HC questions bail to two NRHM accused

While Jaiswal is accused of favouring unqualified firms to supply medical items under the NRHM scheme, Singh is accused of raising false bills in the name of supplying materials.

Allahabad | Updated: February 6, 2014 2:44:14 pm

A Division Bench of the Allahabad High Court has raised questions on the manner in which a single judge bench granted bail to the two accused in the National Rural Health Mission (NRHM) scam — former BSP MLA Ram Prasad Jaiswal and Dinesh Kumar Singh — on December 5. It has referred the matter to the Bench headed by Chief Justice D Y Chandrachud for further hearing.

While Jaiswal is accused of favouring unqualified firms to supply medical items under the NRHM scheme, Singh is accused of raising false bills in the name of supplying materials.

The December 5 order had come in dispute after the two accused filed correction applications and obtained favourable orders on December 11 without informing the CBI counsel, allegedly to get bail from the court of special CBI Judge, Ghaziabad.
The correction applications pertained to a particular section of the Prevention of Corruption Act, 1988, which was not mentioned in the original bail order.
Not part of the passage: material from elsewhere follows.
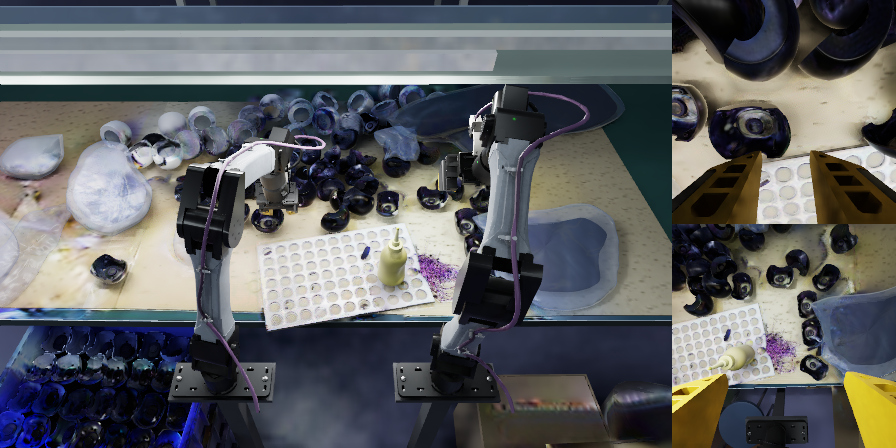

However, CBI had approached the Chief Justice on filing recall applications against the order passed on the correction applications.
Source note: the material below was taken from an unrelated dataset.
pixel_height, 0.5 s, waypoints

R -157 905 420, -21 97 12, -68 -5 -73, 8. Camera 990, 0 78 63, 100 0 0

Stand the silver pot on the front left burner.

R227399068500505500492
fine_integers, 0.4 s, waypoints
The Chief Justice Bench, while referring the issue of recall of applications to a Division Bench, comprising Justices Amar Saran and Amreshwar Pratap Sahi, had stayed the operationalisation of the December 5 order. The Division Bench has allowed the recall applications filed by the CBI and also said that the stay on operationalisation of the December 5 order would continue till the matter is finally disposed off.

However, passing the order on Thursday, the Bench said: “More alarmingly, the issue relating to jurisdiction of the learned single judge to hear all the three bail applications when only one was nominated, gains significance. A court not having been assigned the roster, the presiding judge cannot assume jurisdiction without nomination. There cannot be a presumption of an implicit or implied nomination.”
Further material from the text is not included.